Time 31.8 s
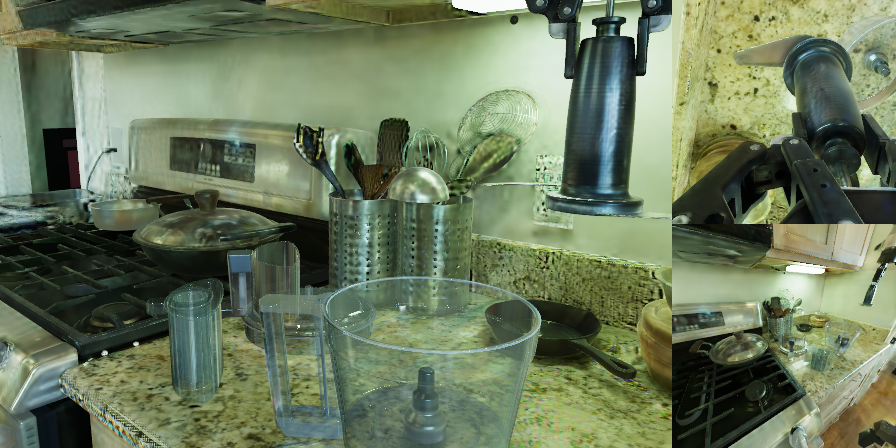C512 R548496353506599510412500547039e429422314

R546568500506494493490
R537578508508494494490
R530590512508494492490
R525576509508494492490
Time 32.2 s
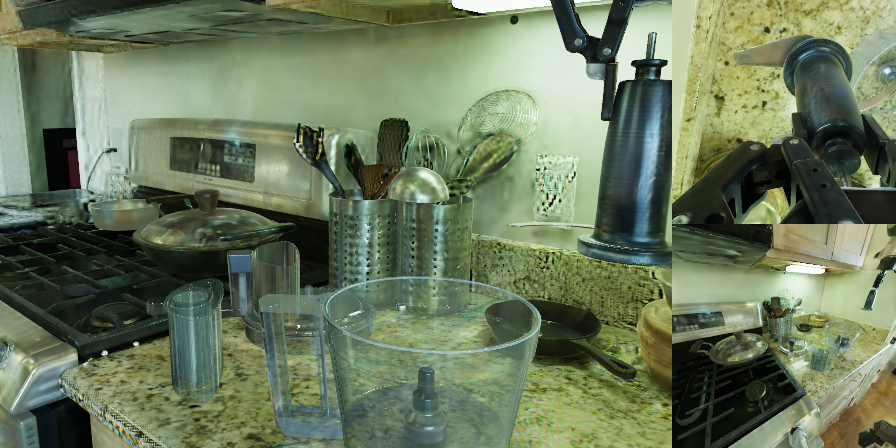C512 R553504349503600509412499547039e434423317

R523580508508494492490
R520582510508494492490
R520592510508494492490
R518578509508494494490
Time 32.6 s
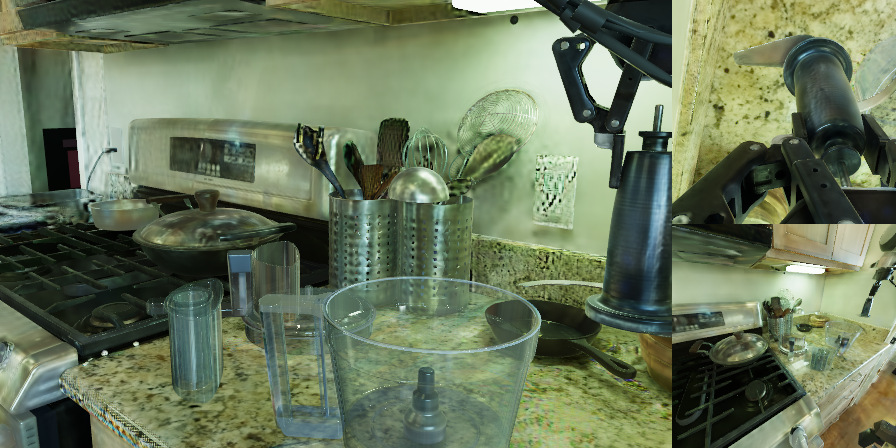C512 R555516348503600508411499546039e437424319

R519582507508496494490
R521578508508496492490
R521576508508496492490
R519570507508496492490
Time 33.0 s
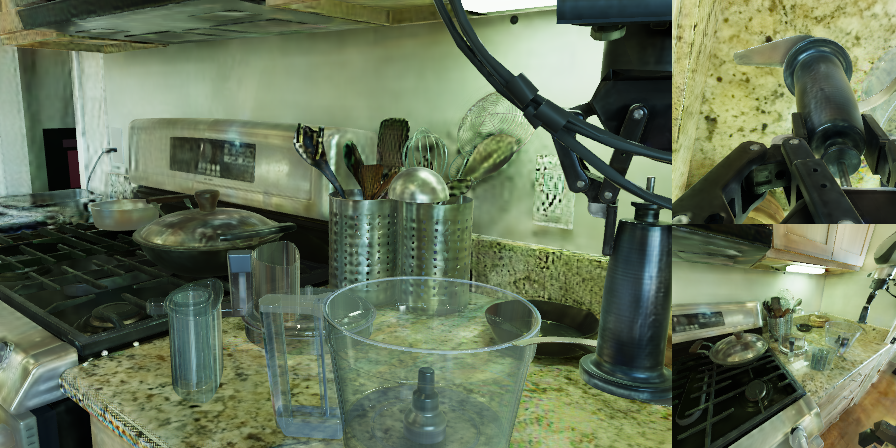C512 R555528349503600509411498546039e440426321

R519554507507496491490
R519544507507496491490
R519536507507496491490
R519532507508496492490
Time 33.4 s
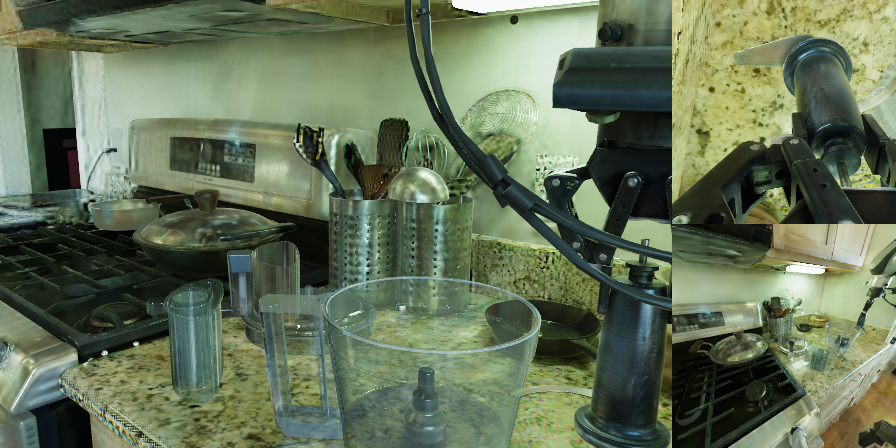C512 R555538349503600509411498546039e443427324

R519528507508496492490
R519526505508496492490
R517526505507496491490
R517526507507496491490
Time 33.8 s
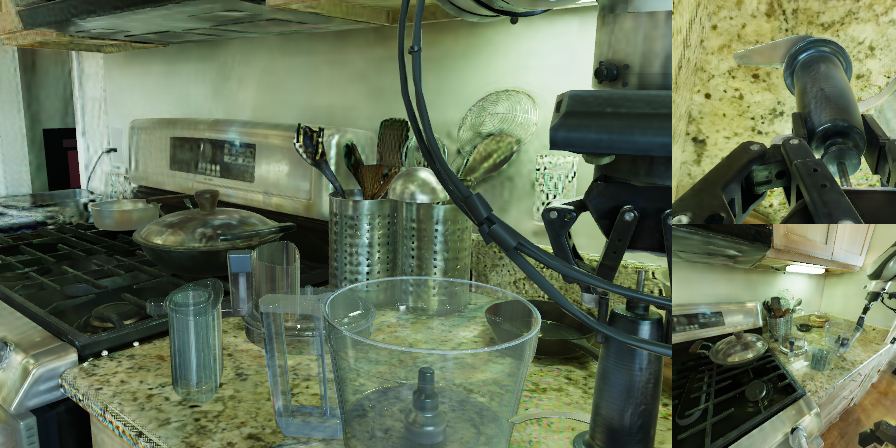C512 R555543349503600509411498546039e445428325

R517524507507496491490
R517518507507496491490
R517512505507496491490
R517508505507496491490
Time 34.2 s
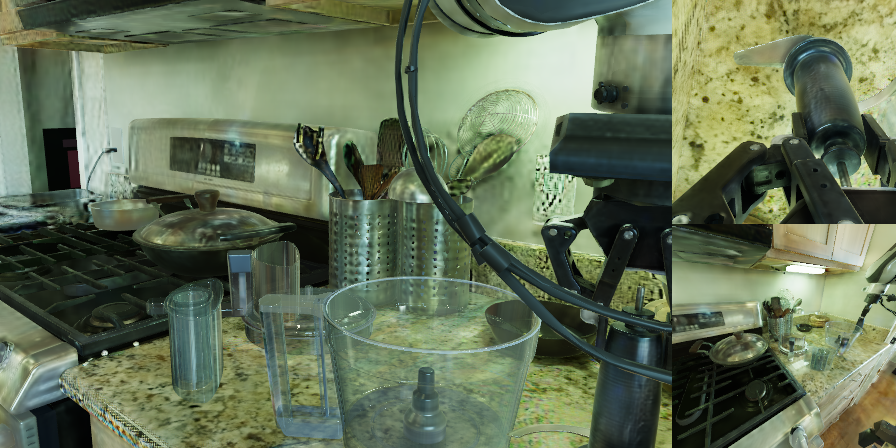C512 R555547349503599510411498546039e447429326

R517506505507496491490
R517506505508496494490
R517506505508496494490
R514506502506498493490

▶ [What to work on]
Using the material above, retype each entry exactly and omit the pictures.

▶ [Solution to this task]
Time 31.8 s
C512 R548496353506599510412500547039e429422314

R546568500506494493490
R537578508508494494490
R530590512508494492490
R525576509508494492490
Time 32.2 s
C512 R553504349503600509412499547039e434423317

R523580508508494492490
R520582510508494492490
R520592510508494492490
R518578509508494494490
Time 32.6 s
C512 R555516348503600508411499546039e437424319

R519582507508496494490
R521578508508496492490
R521576508508496492490
R519570507508496492490
Time 33.0 s
C512 R555528349503600509411498546039e440426321

R519554507507496491490
R519544507507496491490
R519536507507496491490
R519532507508496492490
Time 33.4 s
C512 R555538349503600509411498546039e443427324

R519528507508496492490
R519526505508496492490
R517526505507496491490
R517526507507496491490
Time 33.8 s
C512 R555543349503600509411498546039e445428325

R517524507507496491490
R517518507507496491490
R517512505507496491490
R517508505507496491490
Time 34.2 s
C512 R555547349503599510411498546039e447429326

R517506505507496491490
R517506505508496494490
R517506505508496494490
R514506502506498493490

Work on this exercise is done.